La enfermedad del presidente Chávez ha profundizado el problema. No se ha echado sino a medias en el regazo de la ciencia médica, mientras mete a las potencias metafísicas en el tratamiento de una complicada dolencia como si se tratara de una búsqueda corriente de auxilio cuando, en realidad de verdad, sólo es comprensible y aceptable en la esfera de la vida privada. Una ostentosa peregrinación ante el altar del Santo Cristo de la Grita fue el primer capítulo de su viaje de impredecibles consecuencias hacia una república que sólo ha existido en sus regiones más periféricas, o apenas en el centro de los padecimientos de los hogares comunes y corrientes en los cuales no cabe ningún tipo de reproches a la hora de pedir el lenitivo de la Madre Iglesia.

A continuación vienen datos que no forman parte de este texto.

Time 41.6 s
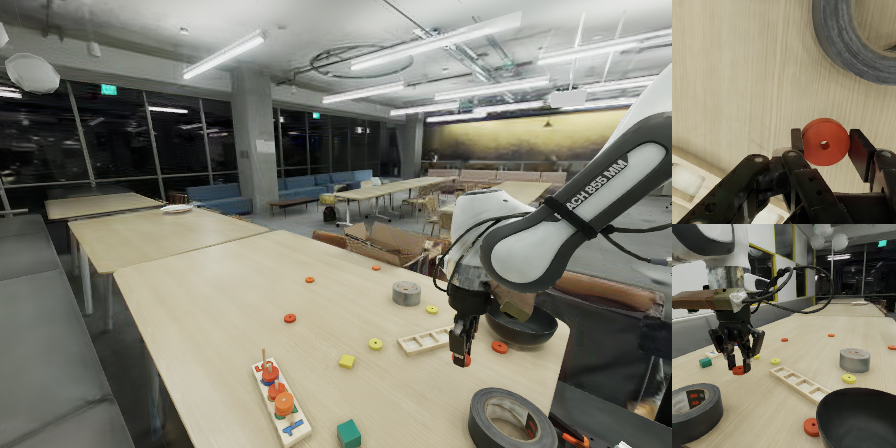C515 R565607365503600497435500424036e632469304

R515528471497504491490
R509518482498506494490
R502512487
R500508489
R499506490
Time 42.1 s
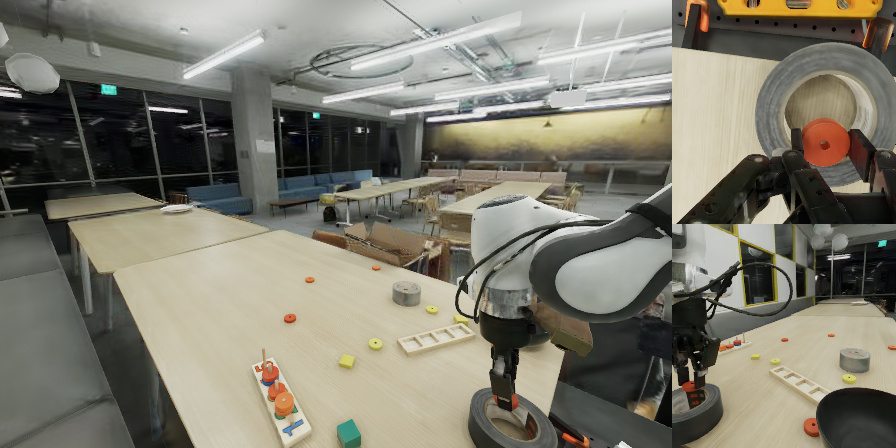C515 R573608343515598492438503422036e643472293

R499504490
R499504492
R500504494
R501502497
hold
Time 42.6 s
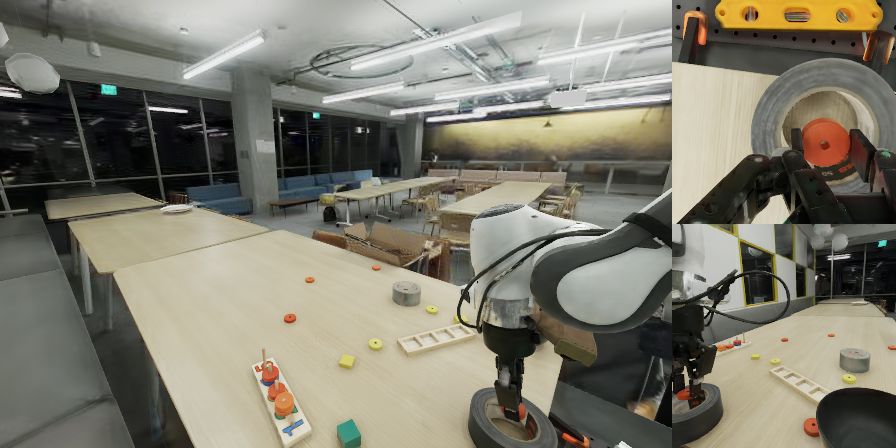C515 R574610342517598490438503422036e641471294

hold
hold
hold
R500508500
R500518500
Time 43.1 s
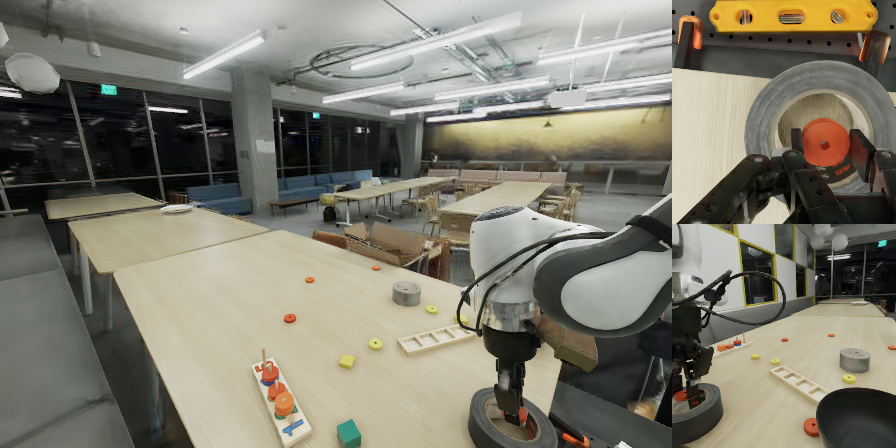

La conducta ha degenerado en una multiplicación de rezanderos que tal vez apenas se haya visto en situaciones de calamidad generalizada, como los terremotos y las pestes. Ahora todos los días son Miércoles Santo. Las rogativas, las procesiones, las estampitas, las novenas y las jaculatorias de orientación política forman parte de la normalidad, en demostraciones de piedad sobre las cuales pueden permitirse las dudas debido a cómo han sido insólitas hasta la fecha; pero especialmente por el espectáculo de unos devotos de última hora a quienes nadie había contemplado jamás con el rosario en la mano, ni siquiera en la intimidad de sus hogares. O se convirtieron al vapor por un milagro del Señor de la Grita, o se están burlando de nosotros en una campaña orquestada a propósito para relacionar la salud del encumbrado paciente con el destino de la sociedad y con celestiales decisiones, sobre cuya influencia se pueden tomar medidas de emergencia en el futuro. ¿Cómo desacatarlas, si se presentan como producto de un asunto avalado por la divinidad con la ayuda de los espíritus de la sabana y de otras representaciones de la religiosidad popular? La república no se merece escenas así de groseras a estas alturas de su historia, pero reviste mayor gravedad la contramarcha que significan en relación con el principio de laicidad gracias al cual quisimos convertirnos desde hace tiempo en una sociedad madura, en una sociedad responsable de sus actos.